How Community Groups Work
Last Monday I explored what community groups do. Today, how do they work? First, some terminology. It is easy to be self-deceiving.
What is the difference between neighbourhood and community? Neighbourhood is a geographical area and the people who live there are residents, not “the community”. “The community” is a fiction; nobody represents “the community” because it does not exist.
One example of how this can impact an organisation is the idea every resident belongs to your community group because they live in the neighbourhood. This implies the group represents the views of people who don’t take part and may not even know it exists!
Residents must have a right not to be a member and to refuse to be co-opted to the community group’s plans. With a constitution this can be easily covered by defining a member. Groups can charge for membership but it is often someone who signs up to a mailing list. These days this should be an email list. If people sign up at meetings it is essential they understand their email address will be added to an email list, if they declare it.
Using an Email List
An email list is a good way to penetrate a neighbourhood. People on the list can forward a link to the group’s website, so recruiting more members. A big list can remind people of forum meetings and may be more effective than leaflets through the door, so long as you design an effective sequence of emails.
- Early so that people get it into their diaries, with request for agenda items.
- Maybe one reminder about a week before the meeting, with the final agenda.
- Final reminder 24 hours before the meeting.

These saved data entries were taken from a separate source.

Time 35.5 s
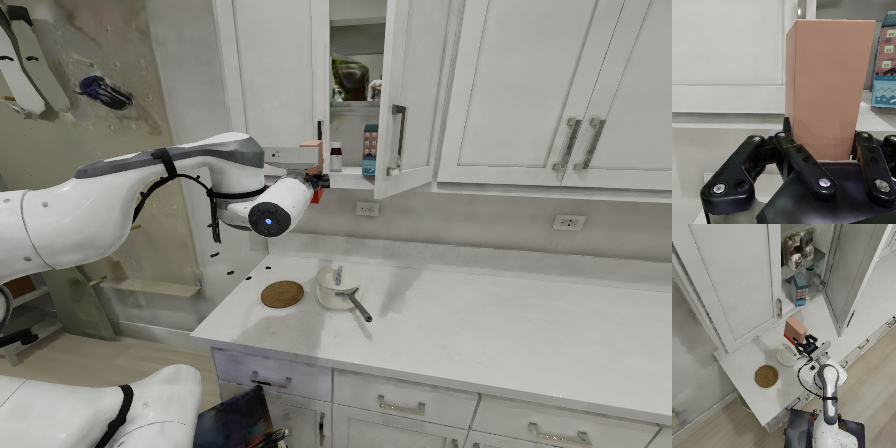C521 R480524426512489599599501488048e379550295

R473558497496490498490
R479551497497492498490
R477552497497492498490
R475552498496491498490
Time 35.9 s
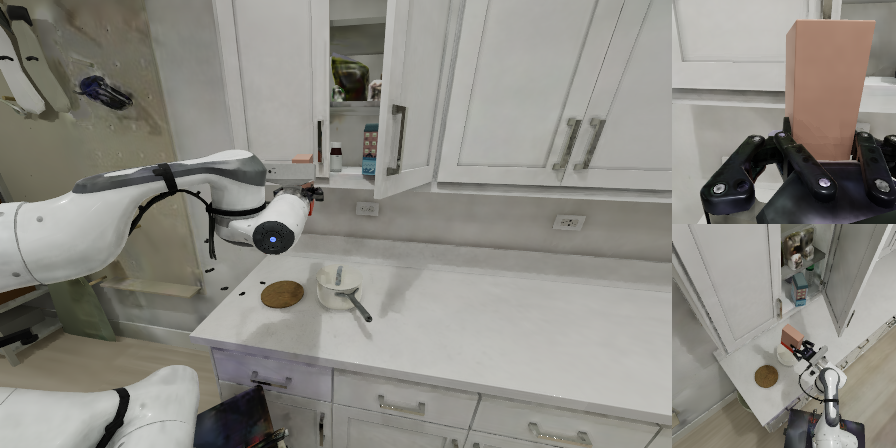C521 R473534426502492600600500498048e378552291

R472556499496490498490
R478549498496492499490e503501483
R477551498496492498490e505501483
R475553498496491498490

- Not too many reminders overall.
Link your list to a Facebook page and you have a simple online forum that can support the group’s meetings. Quarterly meetings supported by online media plus specialist groups meeting between them can work well. Remember though the strength of community groups is meetings where issues can be debated and consensus sought. You can’t do this properly online, although I’d be delighted to hear of examples where an online forum has worked. (A free lunch is particularly helpful but can’t be delivered online.)
These are foundations for good practice and if you want to meet one or more of the three objectives in my last post, you must get these basics right.
Do you have examples of local groups using online media?